You could click “private” on those snippets so only you can access them and later develop them into full pieces — anywhere you can go online. Even from a smartphone.

This is — more new lingo — “cloud computing,” storing files in the Internet.

There are rules.

Of course there are rules. In this field, though, it’s just people before us who have figured out efficiencies and strategies.

At the top is from longtime NSNC member Bill Tammeus, “Tips on Blogs” at columnists.com/?p=679 . It’s been a few years since Bill published this, but the advice remains sound. New proof of that is at tinyurl.com/postatnoon , the Poynter Institute’s summary of a Facebook data analysis. Click on “full results” for the numbers.

The top tip: For maximum visibility, post to Facebook at noon. So if you have a fresh blog post that you want Facebook friends (and their friends etc.) to see, publish in the morning and tell them at lunch.

There’s a lot of other advice out in the world. Nearly all of it is based on hunches and notions of “common sense.”
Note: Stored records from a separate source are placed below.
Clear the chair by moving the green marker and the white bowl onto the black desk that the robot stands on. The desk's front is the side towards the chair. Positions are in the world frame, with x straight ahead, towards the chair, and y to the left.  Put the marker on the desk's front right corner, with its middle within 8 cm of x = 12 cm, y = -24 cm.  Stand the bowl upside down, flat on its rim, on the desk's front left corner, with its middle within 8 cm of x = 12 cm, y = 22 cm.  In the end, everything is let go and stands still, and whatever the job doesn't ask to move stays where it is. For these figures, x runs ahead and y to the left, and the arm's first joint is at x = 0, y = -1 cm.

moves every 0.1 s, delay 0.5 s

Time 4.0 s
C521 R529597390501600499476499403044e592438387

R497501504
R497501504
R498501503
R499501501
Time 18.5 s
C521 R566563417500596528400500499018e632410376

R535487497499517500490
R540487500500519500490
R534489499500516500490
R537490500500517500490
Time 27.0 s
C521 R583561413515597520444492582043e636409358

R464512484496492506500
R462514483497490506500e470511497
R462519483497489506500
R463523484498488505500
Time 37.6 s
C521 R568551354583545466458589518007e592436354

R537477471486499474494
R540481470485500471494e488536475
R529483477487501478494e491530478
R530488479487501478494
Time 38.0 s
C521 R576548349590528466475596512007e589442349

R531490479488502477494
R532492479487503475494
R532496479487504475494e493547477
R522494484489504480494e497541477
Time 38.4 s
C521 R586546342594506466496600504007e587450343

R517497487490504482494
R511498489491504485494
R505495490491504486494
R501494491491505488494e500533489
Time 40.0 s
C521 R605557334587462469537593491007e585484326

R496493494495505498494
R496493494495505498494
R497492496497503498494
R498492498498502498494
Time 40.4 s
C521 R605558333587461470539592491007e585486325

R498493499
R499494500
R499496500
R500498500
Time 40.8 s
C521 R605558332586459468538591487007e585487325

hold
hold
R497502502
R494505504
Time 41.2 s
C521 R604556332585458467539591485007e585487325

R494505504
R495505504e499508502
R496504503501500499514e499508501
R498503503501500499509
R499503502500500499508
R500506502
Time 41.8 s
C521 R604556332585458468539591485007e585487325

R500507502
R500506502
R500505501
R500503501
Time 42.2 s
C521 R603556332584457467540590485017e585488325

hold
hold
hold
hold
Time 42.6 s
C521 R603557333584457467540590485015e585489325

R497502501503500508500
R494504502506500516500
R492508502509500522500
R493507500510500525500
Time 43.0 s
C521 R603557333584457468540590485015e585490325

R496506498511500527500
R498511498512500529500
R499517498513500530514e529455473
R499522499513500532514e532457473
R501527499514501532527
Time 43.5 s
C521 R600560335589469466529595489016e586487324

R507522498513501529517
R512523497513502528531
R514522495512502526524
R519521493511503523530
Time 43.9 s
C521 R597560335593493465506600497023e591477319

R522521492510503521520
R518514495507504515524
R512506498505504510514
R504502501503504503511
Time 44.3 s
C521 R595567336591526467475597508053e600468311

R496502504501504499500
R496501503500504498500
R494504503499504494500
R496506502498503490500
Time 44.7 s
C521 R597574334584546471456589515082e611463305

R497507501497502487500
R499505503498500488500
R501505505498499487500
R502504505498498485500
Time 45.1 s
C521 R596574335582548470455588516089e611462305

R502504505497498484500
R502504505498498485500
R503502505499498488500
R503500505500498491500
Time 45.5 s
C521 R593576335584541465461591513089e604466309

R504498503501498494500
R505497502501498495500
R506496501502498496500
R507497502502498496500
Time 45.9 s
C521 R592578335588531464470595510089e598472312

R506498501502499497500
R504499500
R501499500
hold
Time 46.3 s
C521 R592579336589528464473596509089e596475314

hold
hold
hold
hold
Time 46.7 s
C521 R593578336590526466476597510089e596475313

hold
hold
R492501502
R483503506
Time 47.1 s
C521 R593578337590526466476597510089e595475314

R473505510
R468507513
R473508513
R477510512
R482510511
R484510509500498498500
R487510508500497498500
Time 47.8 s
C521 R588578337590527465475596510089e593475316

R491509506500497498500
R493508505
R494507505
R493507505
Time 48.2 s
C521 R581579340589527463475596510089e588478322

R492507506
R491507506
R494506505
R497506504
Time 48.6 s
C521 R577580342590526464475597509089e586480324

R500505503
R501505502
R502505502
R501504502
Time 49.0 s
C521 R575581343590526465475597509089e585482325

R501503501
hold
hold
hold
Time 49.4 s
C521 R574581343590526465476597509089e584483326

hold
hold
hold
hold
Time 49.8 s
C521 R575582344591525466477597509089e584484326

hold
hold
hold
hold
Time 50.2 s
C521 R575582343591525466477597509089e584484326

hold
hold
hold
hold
That’s what bothers me about seminars like WordCamp and writers workshops, even our NSNC conferences over the years — where do the leaders get their wisdom?

It’s what makes me self-conscious about the teaching game. In a column like this, I can share skepticism. In a public-speaking situation, you can damage your credibility or confuse the audience by being cautious.

I’ve been involved with sharing knowledge long enough to realize that the student’s hunch the presenter seems to be just a chapter ahead of the class actually happens.

The further I go along, though, I realize it doesn’t matter. Even shaky knowledge if it’s solid helps. The odds of having 100 percent world-class experts on the podium who communicate well is near zero. Fortunately …

There’s no reason to heed any rules.

Even grounded, researched strategies can be ignored in blogging and social media. I like my hundred unique visitors. If I posted every day, at noon, it might be five times that. Does that fit my goals?

Being as famous as Arianna has distinct disadvantages; it can wait.

You may want the equivalent of a new store’s soft opening, just a few people seeing your blog, at first. Maybe they’ll point out typos you can fix. Is putting an ugly block of ads on your blog worth the pennies you might earn?

If your goal is to get your 15 minutes of fame by “going viral” or to get rich, you have many WordCamps to attend and hours of online reading, as well as experimenting, ahead.

When you figure it out, let us know, will you?